Centro massaggi hot, le titolari in libertà

Revocati gli arresti domiciliari, tornano a piede libero le due donne indagate per sfruttamento della prostituzione nei centri massaggi di Seregno e Cesano e accusate di riciclaggio, raggiunte da una misura cautelare a settembre. Nei giorni scorsi il tribunale del Riesame di Monza, presieduto dal giudice Ottone De Marchi, ha rimesso in libertà una delle due, una 39enne peruviana, difesa dall’avvocato Crippa. La donna, tramite il difensore, ha ottenuto anche la restituzione di oltre due terzi degli oltre 300mila euro che le erano stati sequestrati in merito al reato di riciclaggio. L’altra indagata aveva ottenuto una misura più lieve dopo l’arresto, poi revocata.

L'operazione della Guardia di Finanza

L’operazione che aveva portato all’arresto delle due donne era stata condotta dai militari della Guardia di Finanza di Monza, che avevano scoperto un giro vorticoso di clienti dietro alle due sale massaggi. C’era chi pagava per la prestazione singola - dai 150 ai 200 euro – e chi era disposto anche a sborsare mille euro per quattro ore in compagnia di una massaggiatrice.
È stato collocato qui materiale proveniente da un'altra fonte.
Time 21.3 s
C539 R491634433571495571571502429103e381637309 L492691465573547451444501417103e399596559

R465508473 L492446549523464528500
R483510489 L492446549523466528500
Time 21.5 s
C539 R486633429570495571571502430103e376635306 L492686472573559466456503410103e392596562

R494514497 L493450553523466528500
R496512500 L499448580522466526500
I clienti venivano dalle province di Monza, Milano e Como (tra loro anche imprenditori e professionisti) in un viavai continuo così come il flusso di denaro, che era ininterrotto, e finiva al 50 per cento nelle tasche delle due donne.
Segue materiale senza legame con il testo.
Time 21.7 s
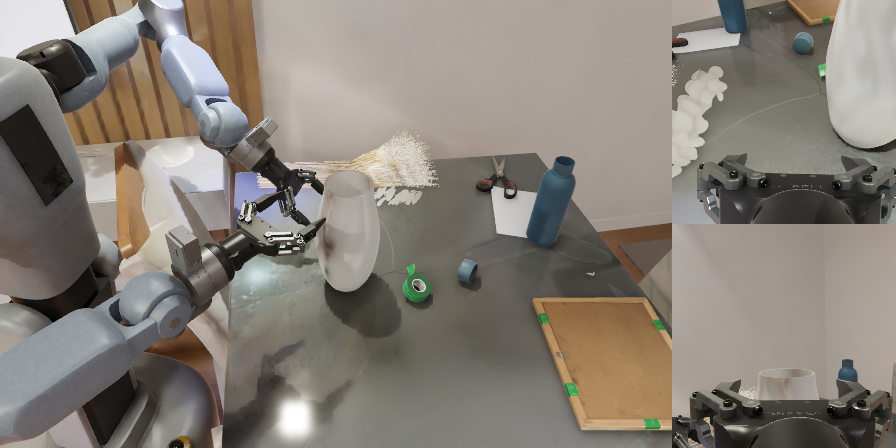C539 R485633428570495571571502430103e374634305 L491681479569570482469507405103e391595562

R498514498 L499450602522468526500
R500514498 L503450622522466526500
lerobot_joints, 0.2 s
Il sequestro dei centri massaggi hot

Erano due anche i centri massaggi finiti sotto sequestro, uno a Cesano Maderno, l’altro a Seregno, in provincia di Monza, non collegati fra loro e condotti rispettivamente da una trentasettenne marocchina e da una trentanovenne peruviana. L’indagine era nata da una segnalazione al numero di pubblica utilità “117”. I finanzieri di Seveso avevano scoperto l’esistenza dei due centri, che si pubblicizzavano come "sale per trattamenti olistici" via internet, dove le donne gestivano appuntamenti e orari, trattenendo per loro la metà dei guadagni delle giovani che si prostituivano all’interno, italiane e straniere.